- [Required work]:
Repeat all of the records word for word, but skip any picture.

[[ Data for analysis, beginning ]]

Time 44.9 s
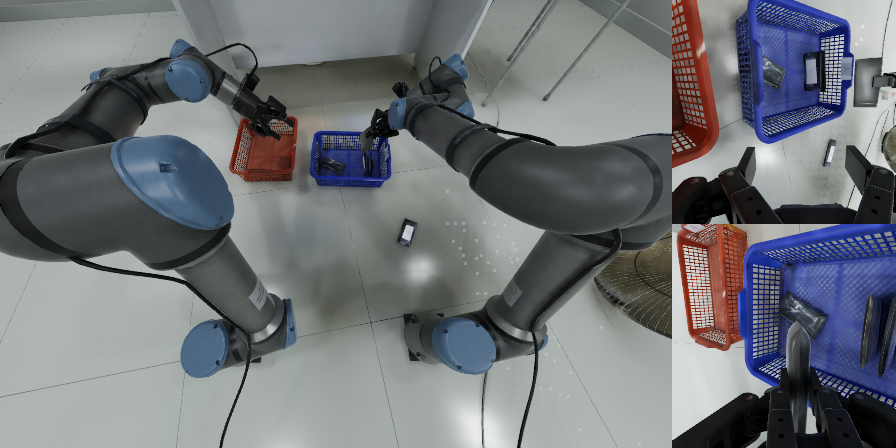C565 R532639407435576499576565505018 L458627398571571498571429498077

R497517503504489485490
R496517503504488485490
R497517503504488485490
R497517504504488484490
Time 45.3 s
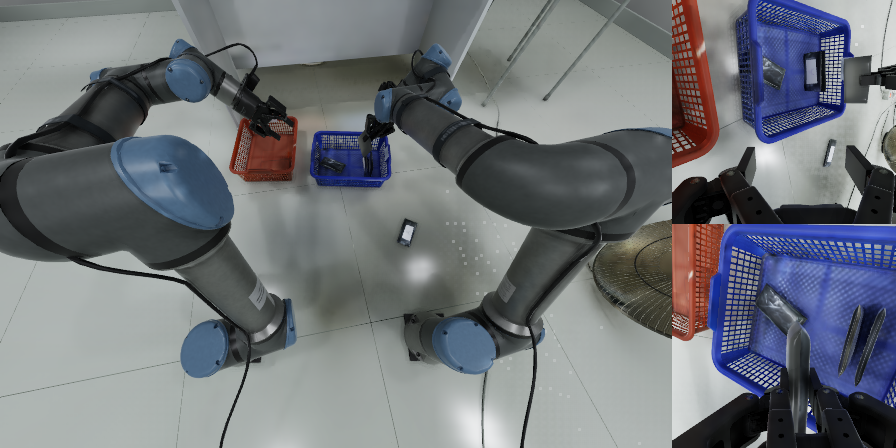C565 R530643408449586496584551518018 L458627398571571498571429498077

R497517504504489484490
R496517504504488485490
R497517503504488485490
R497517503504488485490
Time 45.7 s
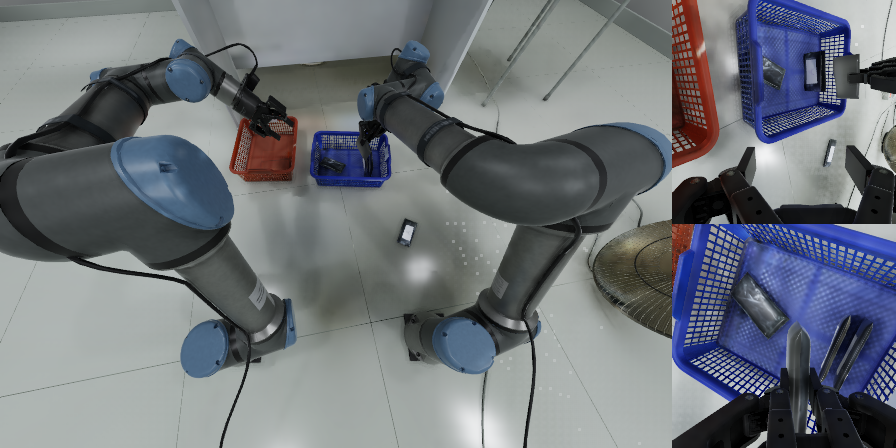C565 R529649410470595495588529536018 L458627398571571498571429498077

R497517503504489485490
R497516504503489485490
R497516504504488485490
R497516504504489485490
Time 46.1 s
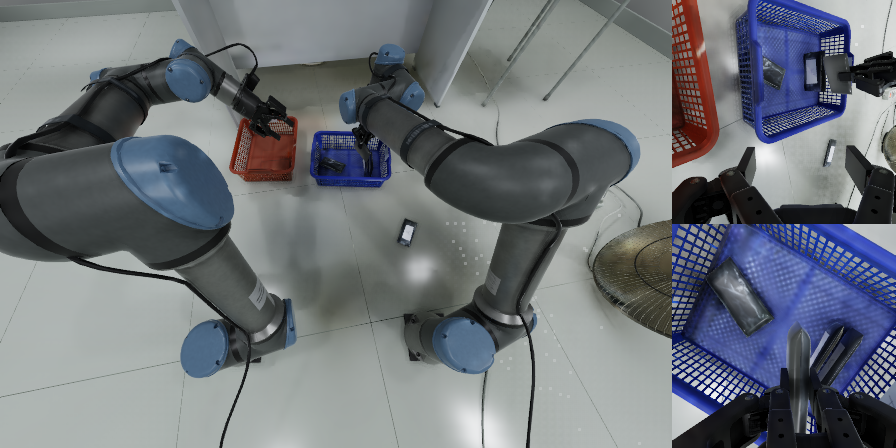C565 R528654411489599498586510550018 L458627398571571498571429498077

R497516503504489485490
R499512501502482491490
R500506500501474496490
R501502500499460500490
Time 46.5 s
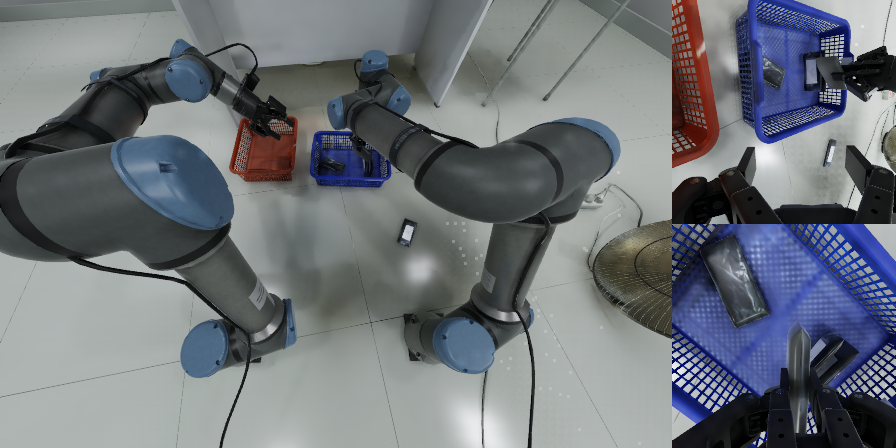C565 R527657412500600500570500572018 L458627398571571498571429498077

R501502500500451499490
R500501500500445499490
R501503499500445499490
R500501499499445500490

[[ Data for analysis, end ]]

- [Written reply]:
Time 44.9 s
C565 R532639407435576499576565505018 L458627398571571498571429498077

R497517503504489485490
R496517503504488485490
R497517503504488485490
R497517504504488484490
Time 45.3 s
C565 R530643408449586496584551518018 L458627398571571498571429498077

R497517504504489484490
R496517504504488485490
R497517503504488485490
R497517503504488485490
Time 45.7 s
C565 R529649410470595495588529536018 L458627398571571498571429498077

R497517503504489485490
R497516504503489485490
R497516504504488485490
R497516504504489485490
Time 46.1 s
C565 R528654411489599498586510550018 L458627398571571498571429498077

R497516503504489485490
R499512501502482491490
R500506500501474496490
R501502500499460500490
Time 46.5 s
C565 R527657412500600500570500572018 L458627398571571498571429498077

R501502500500451499490
R500501500500445499490
R501503499500445499490
R500501499499445500490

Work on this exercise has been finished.